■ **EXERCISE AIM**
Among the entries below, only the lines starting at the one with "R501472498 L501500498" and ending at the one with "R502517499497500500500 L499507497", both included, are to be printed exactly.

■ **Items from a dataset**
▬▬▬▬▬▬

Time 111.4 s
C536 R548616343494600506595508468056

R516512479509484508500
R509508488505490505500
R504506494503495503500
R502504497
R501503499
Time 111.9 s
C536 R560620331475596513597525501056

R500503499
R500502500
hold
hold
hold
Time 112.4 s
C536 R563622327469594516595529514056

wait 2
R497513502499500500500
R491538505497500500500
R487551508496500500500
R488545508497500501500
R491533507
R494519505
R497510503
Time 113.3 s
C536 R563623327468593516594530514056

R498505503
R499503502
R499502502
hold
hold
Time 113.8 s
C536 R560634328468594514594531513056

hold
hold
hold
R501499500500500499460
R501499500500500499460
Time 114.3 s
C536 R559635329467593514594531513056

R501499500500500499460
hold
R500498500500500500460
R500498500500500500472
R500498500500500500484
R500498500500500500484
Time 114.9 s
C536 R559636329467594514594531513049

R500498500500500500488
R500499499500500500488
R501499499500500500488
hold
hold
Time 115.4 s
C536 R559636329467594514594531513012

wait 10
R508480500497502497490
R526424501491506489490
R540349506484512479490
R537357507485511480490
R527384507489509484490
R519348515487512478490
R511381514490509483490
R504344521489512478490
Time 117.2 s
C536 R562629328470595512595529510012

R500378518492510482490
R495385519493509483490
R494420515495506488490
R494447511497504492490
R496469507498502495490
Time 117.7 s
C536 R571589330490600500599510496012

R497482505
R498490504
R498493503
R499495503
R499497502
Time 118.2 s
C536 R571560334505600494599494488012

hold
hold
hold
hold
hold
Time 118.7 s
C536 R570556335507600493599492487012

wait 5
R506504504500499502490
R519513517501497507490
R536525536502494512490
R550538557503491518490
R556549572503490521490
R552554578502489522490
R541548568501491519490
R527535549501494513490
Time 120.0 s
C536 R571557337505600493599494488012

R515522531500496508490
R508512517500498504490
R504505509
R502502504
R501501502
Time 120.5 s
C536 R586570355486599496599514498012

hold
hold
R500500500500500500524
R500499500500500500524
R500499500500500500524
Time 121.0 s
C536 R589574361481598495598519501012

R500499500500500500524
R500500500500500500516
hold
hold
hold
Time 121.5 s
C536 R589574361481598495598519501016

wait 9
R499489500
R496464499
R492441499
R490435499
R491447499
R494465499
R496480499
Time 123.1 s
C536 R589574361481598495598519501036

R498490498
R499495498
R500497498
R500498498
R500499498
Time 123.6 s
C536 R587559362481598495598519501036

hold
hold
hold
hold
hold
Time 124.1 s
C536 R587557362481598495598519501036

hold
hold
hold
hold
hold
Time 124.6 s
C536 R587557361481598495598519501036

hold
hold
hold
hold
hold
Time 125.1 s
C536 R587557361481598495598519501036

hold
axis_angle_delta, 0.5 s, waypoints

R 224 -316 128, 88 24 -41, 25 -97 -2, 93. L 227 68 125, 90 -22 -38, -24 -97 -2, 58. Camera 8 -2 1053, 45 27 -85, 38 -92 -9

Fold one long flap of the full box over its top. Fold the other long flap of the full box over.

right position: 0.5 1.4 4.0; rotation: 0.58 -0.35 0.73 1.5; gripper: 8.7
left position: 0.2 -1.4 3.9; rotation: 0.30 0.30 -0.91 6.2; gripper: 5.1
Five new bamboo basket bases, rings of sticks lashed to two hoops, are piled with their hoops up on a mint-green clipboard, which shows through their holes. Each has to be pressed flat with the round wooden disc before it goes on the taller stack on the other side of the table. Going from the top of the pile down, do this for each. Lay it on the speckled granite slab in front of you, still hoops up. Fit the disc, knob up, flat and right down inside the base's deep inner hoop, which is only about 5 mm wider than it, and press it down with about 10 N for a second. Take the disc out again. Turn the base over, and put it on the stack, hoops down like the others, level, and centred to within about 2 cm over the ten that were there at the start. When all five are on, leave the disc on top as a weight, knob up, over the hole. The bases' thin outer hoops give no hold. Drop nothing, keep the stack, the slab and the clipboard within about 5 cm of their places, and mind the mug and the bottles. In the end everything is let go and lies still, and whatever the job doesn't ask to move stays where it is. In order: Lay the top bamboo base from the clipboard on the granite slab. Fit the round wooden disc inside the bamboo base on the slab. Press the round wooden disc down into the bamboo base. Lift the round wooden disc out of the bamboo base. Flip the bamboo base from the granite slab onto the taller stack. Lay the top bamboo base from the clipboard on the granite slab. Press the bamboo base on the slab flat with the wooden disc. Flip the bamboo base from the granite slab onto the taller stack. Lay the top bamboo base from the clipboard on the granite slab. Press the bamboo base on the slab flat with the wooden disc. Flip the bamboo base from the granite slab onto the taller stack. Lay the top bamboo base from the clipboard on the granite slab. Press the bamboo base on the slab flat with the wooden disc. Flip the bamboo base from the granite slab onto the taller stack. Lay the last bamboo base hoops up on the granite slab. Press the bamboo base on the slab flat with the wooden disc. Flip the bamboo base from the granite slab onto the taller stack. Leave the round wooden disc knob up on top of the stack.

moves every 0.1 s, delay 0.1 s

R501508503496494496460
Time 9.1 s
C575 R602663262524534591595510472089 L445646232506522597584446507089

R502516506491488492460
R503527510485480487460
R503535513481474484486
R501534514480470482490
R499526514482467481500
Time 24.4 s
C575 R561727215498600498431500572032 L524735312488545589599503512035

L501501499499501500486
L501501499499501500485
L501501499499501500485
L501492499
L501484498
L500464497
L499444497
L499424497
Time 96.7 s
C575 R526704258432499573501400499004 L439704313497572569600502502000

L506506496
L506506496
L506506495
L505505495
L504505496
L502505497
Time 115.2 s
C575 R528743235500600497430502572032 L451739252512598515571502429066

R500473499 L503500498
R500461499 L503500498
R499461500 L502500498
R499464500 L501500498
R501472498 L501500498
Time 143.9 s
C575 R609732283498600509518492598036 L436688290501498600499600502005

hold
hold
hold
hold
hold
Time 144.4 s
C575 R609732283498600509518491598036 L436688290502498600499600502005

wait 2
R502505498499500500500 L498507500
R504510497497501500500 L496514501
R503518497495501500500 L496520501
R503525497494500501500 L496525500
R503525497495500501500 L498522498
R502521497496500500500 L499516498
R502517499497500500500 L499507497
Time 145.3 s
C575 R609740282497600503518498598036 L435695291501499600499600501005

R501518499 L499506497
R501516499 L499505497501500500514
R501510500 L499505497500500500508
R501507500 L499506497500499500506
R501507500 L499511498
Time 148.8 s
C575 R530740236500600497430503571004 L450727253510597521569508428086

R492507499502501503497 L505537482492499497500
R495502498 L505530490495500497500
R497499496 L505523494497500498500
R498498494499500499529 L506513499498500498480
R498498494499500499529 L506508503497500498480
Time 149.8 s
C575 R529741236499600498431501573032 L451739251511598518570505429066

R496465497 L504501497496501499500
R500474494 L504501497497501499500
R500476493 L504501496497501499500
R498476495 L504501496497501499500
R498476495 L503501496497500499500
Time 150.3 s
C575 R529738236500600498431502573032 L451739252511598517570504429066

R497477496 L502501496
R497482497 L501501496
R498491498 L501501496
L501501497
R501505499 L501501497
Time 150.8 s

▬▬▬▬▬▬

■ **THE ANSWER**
R501472498 L501500498
Time 143.9 s
C575 R609732283498600509518492598036 L436688290501498600499600502005

hold
hold
hold
hold
hold
Time 144.4 s
C575 R609732283498600509518491598036 L436688290502498600499600502005

wait 2
R502505498499500500500 L498507500
R504510497497501500500 L496514501
R503518497495501500500 L496520501
R503525497494500501500 L496525500
R503525497495500501500 L498522498
R502521497496500500500 L499516498
R502517499497500500500 L499507497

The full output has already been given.